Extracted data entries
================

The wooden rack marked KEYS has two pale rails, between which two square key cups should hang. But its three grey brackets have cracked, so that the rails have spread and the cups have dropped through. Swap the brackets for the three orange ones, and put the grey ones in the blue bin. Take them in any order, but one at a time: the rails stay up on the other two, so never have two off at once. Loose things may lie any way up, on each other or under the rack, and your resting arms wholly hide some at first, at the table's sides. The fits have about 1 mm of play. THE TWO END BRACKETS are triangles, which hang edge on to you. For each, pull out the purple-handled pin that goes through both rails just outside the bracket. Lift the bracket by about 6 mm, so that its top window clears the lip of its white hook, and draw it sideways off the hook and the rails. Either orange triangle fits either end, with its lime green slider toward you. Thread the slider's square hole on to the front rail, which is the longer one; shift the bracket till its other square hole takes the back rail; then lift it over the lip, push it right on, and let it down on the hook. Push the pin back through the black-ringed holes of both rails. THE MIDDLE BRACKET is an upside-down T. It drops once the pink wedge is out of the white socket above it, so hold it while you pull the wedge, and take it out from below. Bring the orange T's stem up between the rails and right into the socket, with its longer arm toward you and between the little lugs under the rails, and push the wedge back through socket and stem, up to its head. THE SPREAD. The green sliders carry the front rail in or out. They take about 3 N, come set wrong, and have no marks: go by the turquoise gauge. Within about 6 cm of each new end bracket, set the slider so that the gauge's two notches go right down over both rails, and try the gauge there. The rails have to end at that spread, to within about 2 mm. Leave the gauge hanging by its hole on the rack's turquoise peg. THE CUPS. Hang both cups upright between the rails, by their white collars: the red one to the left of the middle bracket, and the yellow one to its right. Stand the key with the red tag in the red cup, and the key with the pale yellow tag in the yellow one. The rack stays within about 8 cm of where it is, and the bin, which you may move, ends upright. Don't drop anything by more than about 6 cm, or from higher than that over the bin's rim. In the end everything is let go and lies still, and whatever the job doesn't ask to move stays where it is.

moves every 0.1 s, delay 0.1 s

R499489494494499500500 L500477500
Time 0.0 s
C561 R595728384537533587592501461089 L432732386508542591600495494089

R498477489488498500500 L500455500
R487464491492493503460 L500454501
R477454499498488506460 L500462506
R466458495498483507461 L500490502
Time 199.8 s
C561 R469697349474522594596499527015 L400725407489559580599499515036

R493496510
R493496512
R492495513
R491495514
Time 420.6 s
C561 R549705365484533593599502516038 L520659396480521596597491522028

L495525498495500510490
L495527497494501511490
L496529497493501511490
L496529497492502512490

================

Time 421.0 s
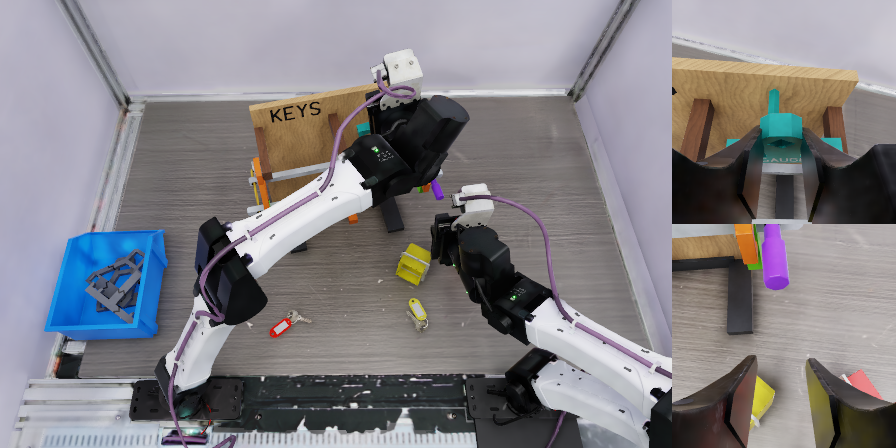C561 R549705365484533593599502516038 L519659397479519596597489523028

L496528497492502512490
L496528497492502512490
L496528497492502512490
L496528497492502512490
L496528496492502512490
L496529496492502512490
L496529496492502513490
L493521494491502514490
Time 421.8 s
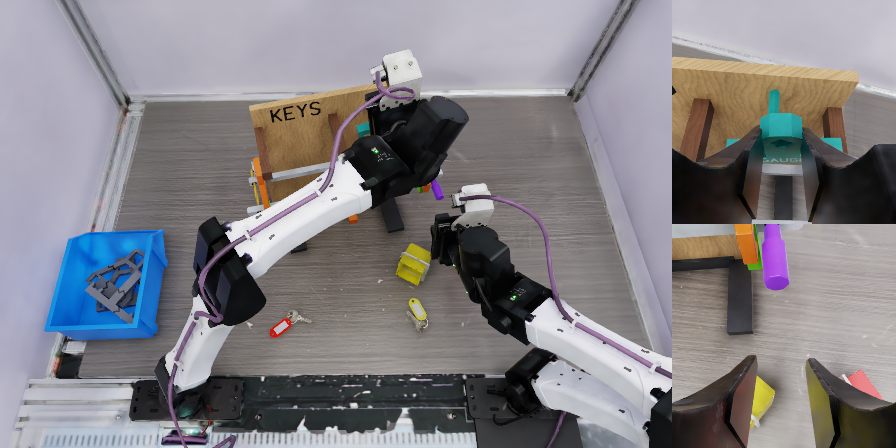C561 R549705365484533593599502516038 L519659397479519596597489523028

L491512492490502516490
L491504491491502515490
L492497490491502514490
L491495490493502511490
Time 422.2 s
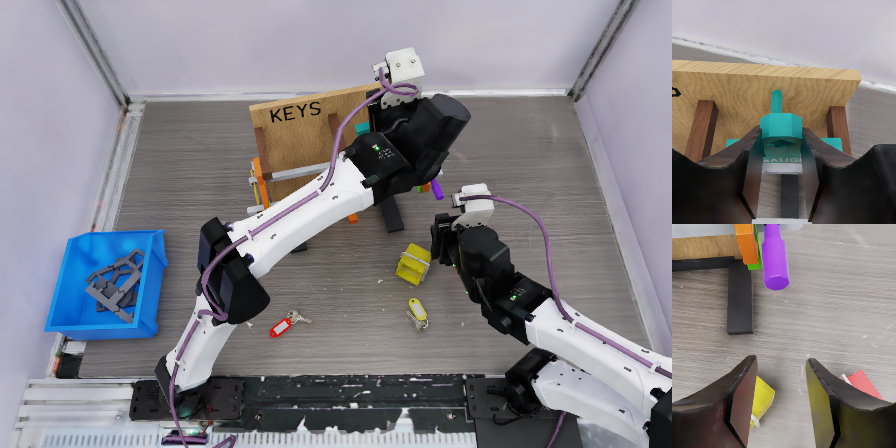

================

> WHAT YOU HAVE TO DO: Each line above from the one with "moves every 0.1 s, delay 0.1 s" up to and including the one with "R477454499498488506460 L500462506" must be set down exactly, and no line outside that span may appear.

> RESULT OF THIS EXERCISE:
moves every 0.1 s, delay 0.1 s

R499489494494499500500 L500477500
Time 0.0 s
C561 R595728384537533587592501461089 L432732386508542591600495494089

R498477489488498500500 L500455500
R487464491492493503460 L500454501
R477454499498488506460 L500462506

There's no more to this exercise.